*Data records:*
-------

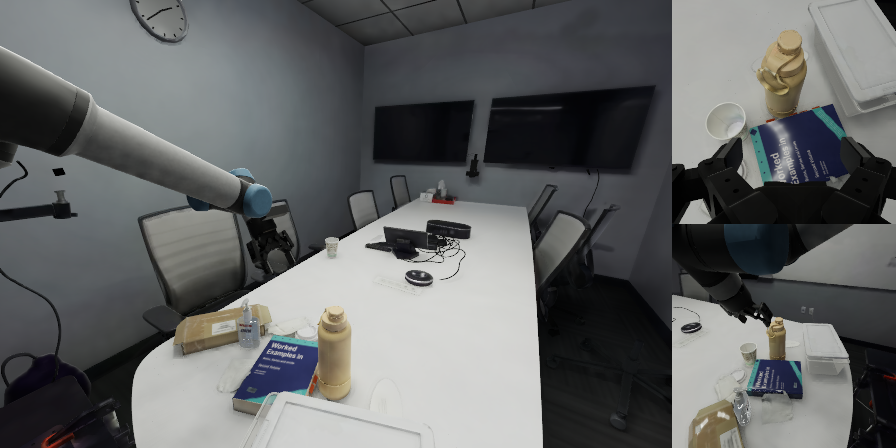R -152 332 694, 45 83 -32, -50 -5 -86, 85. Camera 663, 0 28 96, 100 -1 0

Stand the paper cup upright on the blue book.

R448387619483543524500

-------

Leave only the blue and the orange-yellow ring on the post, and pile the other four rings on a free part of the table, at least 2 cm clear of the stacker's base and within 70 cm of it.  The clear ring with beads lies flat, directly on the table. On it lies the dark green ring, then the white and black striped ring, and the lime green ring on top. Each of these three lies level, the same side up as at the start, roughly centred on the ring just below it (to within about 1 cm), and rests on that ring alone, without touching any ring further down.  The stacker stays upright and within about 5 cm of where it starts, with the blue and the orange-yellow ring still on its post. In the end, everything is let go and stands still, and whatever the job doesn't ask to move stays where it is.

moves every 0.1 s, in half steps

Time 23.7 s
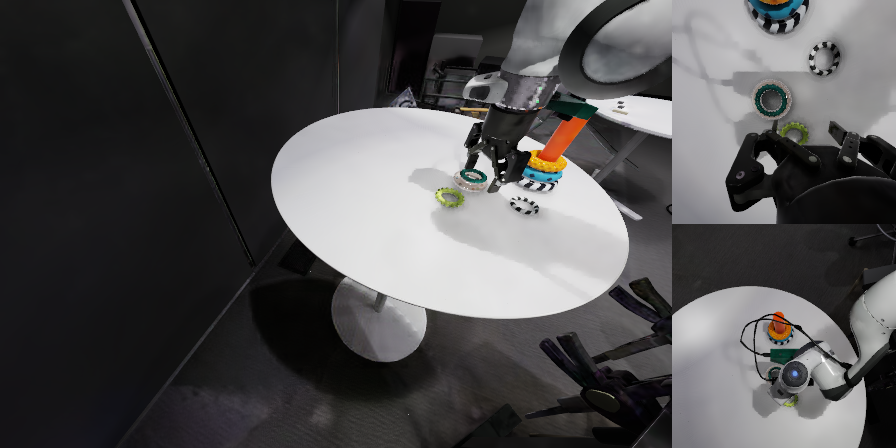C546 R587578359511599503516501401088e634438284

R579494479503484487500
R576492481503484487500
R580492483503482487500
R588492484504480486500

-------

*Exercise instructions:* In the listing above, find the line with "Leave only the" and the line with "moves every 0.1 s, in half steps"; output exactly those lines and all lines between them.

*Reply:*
Leave only the blue and the orange-yellow ring on the post, and pile the other four rings on a free part of the table, at least 2 cm clear of the stacker's base and within 70 cm of it.  The clear ring with beads lies flat, directly on the table. On it lies the dark green ring, then the white and black striped ring, and the lime green ring on top. Each of these three lies level, the same side up as at the start, roughly centred on the ring just below it (to within about 1 cm), and rests on that ring alone, without touching any ring further down.  The stacker stays upright and within about 5 cm of where it starts, with the blue and the orange-yellow ring still on its post. In the end, everything is let go and stands still, and whatever the job doesn't ask to move stays where it is.

moves every 0.1 s, in half steps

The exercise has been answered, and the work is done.